THE SOUTH CHINA SEA
A SHORT TIME LATER
Although the crashed Z-9 helicopter masked the sounds coming from the Avenger heading away from it, it did not cover the sound from the Chinese Y-8 patrol plane coming in from the north. But it did conceal the sound of passive sonobuoys being dropped in its path . . .
. . . and the sound of a single depth charge, a BLU-89E Kepà debo, or Terrible Wave, being dropped several minutes later.
Resembling an oil barrel with stabilization fins on one end and a sonar dome on the other, the BLU-89E released from the bomb bay of the Y-8 patrol plane and disappeared into the South China Sea. Its sonar activated automatically in passive mode, and it began to steer itself to the damaged Taiwanese submarine as it descended through the ocean. As the submarine began to increase the distance between them—the depth charge was sinking straight down, while the submarine was sailing ahead—it activated its active sonar to get a more precise distance to its target.

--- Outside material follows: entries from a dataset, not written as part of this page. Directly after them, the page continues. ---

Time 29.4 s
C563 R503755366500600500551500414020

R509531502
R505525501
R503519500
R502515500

“Con, Sonar, loud splash directly above us, could be a torpedo or depth charge,” the sonar operator aboard the Taiwanese submarine Avenger reported. “No propulsion sounds yet. Possible depth charge.”

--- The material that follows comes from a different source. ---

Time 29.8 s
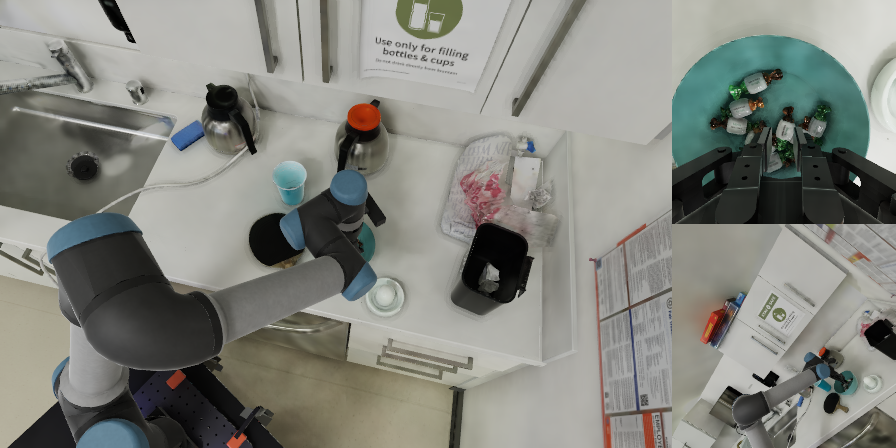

“No one uses depth charges anymore,” Captain Yao Mei-Yueh said half aloud. He was afraid it might be another of the Chinese rocket-powered torpedoes. “All stop. Rig for ultraquiet,” he ordered. If it was, he didn’t have the steering capability or speed to try to outmaneuver it with countermeasures like the last time. Better to sit quietly and hope the torpedo didn’t detect him. He knew the torpedo dropped straight down into the sea, and if it didn’t detect any target it simply kept on descending until it buried itself in the sea bottom or self-destructed. “Anything, Sonar?” he asked quietly on intercom.
“Nothing, sir.”
Maybe they lucked out again, Yao thought. He decided to wait a few more minutes and then . . .
And then he heard it—the unmistakable pings of a powerful active sonar, very close. “Con, Sonar, active sonar, range two thousand yards, bearing—”
He never finished that report. The one-kiloton nuclear warhead in the BLU-89E detonated less than a mile behind the Avenger, and the red-hot undersea fireball completely engulfed the submarine. The fireball created a bubble of superheated steam that expanded at hundreds of miles an hour, creating a surge of seawater that cracked the submarine into pieces in an instant. When the weight of the seawater exceeded the pressure of the bubble, it collapsed into itself, creating a second surge of ocean water in the opposite direction. As the bubble compressed, it superheated the water once again, creating another rapidly expanding bubble of energy and another fast-moving wall of water, like a living, breathing tsunami.
The explosion was deep enough that all that was detected on the surface was a dome of water and steam less than fifty feet high, and as the steam from the bubble vented into the atmosphere the dome quickly dissipated. A few of the Chinese aircraft carrier Zheng He’s smaller escorts were rocked by the sudden reversing ocean surges, and a few watchstanders thought they noticed something that looked like a low cloud or fog bank on the horizon, but nothing more.
But the sudden appearance of the white-hot steam dome in the middle of the cooler South China Sea was detected by the American Space-Based Infrared System heat-sensing satellites, and another report was sent through the chain of command.